Conclusion and Orders
- [59]For all of these reasons the evidence does not satisfy me, as s 18 requires, that Erika intended her note to form her will or alter or revoke her 2020 will.
- [60]Juliana’s application for the note to be admitted to probate must fail. Mr Merino’s application for the 2020 will to be admitted to probate should succeed.
- [61]It remains to list and hear that component of Juliana’s application by which she seeks provision for her maintenance and support.
- [62]In the circumstances I will reserve costs.
- [63]My orders are:
- Ms Wool’s application for Erika Kaegi-Fluri’s note to her dated 6 June 2022 to be admitted to probate is dismissed.
- Erika Kaegi-Fluri’s will of 22 May 2020 be admitted to probate, subject to the formal requirements of the Registrar.
- Ms Wool’s application for maintenance and support is listed for directions to be given as to its future conduct at 9.15 am 17 May 2024.
- Costs reserved.
Footnotes
[1]Hatsatouris v Hatsatouris [2001] NSWCA 408; followed in Lindsay v McGrath [2016] 2 Qd R 160.
[2] [2016] 2 Qd R 160, 186.
[3] (1870) LR 5 QB 549, 565.
[4] See for example Tobin v Ezekiel (2012) 83 NSWLR 757, 771 [45] and the cases cited therein.
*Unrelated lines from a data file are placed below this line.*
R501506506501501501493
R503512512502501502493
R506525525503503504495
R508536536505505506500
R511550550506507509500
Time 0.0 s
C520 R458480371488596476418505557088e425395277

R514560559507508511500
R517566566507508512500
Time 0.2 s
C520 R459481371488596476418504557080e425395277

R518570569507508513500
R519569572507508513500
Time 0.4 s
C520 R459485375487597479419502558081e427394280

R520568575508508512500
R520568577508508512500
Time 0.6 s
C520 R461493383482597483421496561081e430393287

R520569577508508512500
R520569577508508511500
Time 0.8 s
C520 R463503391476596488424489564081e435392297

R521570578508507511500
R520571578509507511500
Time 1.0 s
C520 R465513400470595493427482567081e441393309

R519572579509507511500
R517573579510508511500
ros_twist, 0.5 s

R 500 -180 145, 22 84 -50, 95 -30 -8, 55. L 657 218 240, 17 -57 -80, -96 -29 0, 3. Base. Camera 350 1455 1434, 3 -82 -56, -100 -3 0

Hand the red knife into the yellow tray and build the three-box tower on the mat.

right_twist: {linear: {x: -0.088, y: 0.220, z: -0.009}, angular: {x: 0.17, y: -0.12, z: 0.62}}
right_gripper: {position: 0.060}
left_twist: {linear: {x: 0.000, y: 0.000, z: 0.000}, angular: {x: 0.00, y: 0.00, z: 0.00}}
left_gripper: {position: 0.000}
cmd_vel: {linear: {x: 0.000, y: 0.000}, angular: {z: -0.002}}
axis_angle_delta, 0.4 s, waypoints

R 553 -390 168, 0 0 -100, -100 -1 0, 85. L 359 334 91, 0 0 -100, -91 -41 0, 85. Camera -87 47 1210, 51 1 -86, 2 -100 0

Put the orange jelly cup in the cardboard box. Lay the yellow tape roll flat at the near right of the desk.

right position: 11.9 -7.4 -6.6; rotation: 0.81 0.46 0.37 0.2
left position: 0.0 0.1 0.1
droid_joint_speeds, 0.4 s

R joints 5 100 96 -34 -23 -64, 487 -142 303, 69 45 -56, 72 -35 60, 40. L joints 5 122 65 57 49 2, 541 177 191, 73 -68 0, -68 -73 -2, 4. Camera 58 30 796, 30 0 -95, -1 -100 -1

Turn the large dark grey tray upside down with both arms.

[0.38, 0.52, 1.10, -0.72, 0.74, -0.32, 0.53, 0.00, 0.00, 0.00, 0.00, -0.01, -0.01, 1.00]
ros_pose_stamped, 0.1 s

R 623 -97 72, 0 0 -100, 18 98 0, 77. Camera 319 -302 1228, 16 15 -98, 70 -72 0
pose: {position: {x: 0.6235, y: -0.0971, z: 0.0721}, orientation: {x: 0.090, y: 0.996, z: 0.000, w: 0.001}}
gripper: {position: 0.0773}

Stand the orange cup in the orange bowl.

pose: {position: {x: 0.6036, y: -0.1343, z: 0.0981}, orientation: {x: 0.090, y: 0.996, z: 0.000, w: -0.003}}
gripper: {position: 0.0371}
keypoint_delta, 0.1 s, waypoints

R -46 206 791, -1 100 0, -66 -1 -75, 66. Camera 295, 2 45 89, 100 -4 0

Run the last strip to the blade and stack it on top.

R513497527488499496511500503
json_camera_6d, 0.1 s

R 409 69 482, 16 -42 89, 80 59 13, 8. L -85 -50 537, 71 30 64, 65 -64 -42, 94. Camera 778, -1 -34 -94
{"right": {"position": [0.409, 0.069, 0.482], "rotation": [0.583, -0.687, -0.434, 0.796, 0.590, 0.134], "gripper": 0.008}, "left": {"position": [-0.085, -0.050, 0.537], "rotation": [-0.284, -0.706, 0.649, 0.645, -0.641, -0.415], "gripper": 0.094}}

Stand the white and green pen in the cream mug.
[5]Re Spencer (deceased) [2015] 2 Qd R 435, 449-450.
[6] See for example Re Griffith; Easter v Griffith (1995) 217 ALR 284, 295.
[7]Banks v Goodfellow (1870) LR 5 QB 549.
[8] This is no criticism of those beneficiaries. It simply reflects the reality that their relationship to the deceased was of a far lesser degree and carried less expectation (if any at all) of legacy than that of parent and child.